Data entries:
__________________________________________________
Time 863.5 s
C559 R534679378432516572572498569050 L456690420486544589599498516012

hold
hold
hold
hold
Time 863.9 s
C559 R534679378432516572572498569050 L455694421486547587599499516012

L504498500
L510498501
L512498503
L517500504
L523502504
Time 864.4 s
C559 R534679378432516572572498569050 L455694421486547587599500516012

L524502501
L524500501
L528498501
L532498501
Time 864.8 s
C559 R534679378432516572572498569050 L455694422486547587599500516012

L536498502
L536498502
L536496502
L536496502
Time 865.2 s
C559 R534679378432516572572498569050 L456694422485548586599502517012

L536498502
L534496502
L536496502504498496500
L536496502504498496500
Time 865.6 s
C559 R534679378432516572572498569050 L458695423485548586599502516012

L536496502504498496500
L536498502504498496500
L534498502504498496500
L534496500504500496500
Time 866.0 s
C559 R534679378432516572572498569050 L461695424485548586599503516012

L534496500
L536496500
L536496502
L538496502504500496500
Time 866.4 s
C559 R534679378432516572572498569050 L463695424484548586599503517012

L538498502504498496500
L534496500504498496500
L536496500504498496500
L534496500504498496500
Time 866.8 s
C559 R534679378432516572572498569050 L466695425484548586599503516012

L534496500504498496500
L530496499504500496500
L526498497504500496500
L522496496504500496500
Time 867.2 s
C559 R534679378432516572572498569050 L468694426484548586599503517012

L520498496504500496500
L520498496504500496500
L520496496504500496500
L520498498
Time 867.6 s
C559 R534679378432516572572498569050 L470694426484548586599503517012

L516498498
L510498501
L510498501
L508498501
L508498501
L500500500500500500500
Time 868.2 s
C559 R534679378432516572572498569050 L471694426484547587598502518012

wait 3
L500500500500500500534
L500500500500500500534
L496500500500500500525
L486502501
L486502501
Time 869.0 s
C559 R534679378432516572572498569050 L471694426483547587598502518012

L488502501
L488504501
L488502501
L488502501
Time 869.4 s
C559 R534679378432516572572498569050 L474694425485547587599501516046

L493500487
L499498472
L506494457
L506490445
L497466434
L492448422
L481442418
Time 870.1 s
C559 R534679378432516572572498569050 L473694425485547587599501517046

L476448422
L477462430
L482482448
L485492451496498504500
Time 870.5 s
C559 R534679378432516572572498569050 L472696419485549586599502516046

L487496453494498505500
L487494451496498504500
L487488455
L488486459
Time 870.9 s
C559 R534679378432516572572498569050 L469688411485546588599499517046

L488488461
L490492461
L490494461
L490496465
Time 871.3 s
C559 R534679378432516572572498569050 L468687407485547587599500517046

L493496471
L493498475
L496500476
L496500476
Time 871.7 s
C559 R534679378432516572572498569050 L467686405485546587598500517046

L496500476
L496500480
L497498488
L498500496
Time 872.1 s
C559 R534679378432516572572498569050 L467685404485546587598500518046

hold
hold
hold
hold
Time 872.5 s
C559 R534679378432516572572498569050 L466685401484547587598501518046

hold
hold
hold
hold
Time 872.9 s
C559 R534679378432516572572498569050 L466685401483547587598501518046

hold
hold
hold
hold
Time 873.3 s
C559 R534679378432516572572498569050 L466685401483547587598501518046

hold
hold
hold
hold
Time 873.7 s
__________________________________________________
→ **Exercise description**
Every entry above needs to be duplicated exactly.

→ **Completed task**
Time 863.5 s
C559 R534679378432516572572498569050 L456690420486544589599498516012

hold
hold
hold
hold
Time 863.9 s
C559 R534679378432516572572498569050 L455694421486547587599499516012

L504498500
L510498501
L512498503
L517500504
L523502504
Time 864.4 s
C559 R534679378432516572572498569050 L455694421486547587599500516012

L524502501
L524500501
L528498501
L532498501
Time 864.8 s
C559 R534679378432516572572498569050 L455694422486547587599500516012

L536498502
L536498502
L536496502
L536496502
Time 865.2 s
C559 R534679378432516572572498569050 L456694422485548586599502517012

L536498502
L534496502
L536496502504498496500
L536496502504498496500
Time 865.6 s
C559 R534679378432516572572498569050 L458695423485548586599502516012

L536496502504498496500
L536498502504498496500
L534498502504498496500
L534496500504500496500
Time 866.0 s
C559 R534679378432516572572498569050 L461695424485548586599503516012

L534496500
L536496500
L536496502
L538496502504500496500
Time 866.4 s
C559 R534679378432516572572498569050 L463695424484548586599503517012

L538498502504498496500
L534496500504498496500
L536496500504498496500
L534496500504498496500
Time 866.8 s
C559 R534679378432516572572498569050 L466695425484548586599503516012

L534496500504498496500
L530496499504500496500
L526498497504500496500
L522496496504500496500
Time 867.2 s
C559 R534679378432516572572498569050 L468694426484548586599503517012

L520498496504500496500
L520498496504500496500
L520496496504500496500
L520498498
Time 867.6 s
C559 R534679378432516572572498569050 L470694426484548586599503517012

L516498498
L510498501
L510498501
L508498501
L508498501
L500500500500500500500
Time 868.2 s
C559 R534679378432516572572498569050 L471694426484547587598502518012

wait 3
L500500500500500500534
L500500500500500500534
L496500500500500500525
L486502501
L486502501
Time 869.0 s
C559 R534679378432516572572498569050 L471694426483547587598502518012

L488502501
L488504501
L488502501
L488502501
Time 869.4 s
C559 R534679378432516572572498569050 L474694425485547587599501516046

L493500487
L499498472
L506494457
L506490445
L497466434
L492448422
L481442418
Time 870.1 s
C559 R534679378432516572572498569050 L473694425485547587599501517046

L476448422
L477462430
L482482448
L485492451496498504500
Time 870.5 s
C559 R534679378432516572572498569050 L472696419485549586599502516046

L487496453494498505500
L487494451496498504500
L487488455
L488486459
Time 870.9 s
C559 R534679378432516572572498569050 L469688411485546588599499517046

L488488461
L490492461
L490494461
L490496465
Time 871.3 s
C559 R534679378432516572572498569050 L468687407485547587599500517046

L493496471
L493498475
L496500476
L496500476
Time 871.7 s
C559 R534679378432516572572498569050 L467686405485546587598500517046

L496500476
L496500480
L497498488
L498500496
Time 872.1 s
C559 R534679378432516572572498569050 L467685404485546587598500518046

hold
hold
hold
hold
Time 872.5 s
C559 R534679378432516572572498569050 L466685401484547587598501518046

hold
hold
hold
hold
Time 872.9 s
C559 R534679378432516572572498569050 L466685401483547587598501518046

hold
hold
hold
hold
Time 873.3 s
C559 R534679378432516572572498569050 L466685401483547587598501518046

hold
hold
hold
hold
Time 873.7 s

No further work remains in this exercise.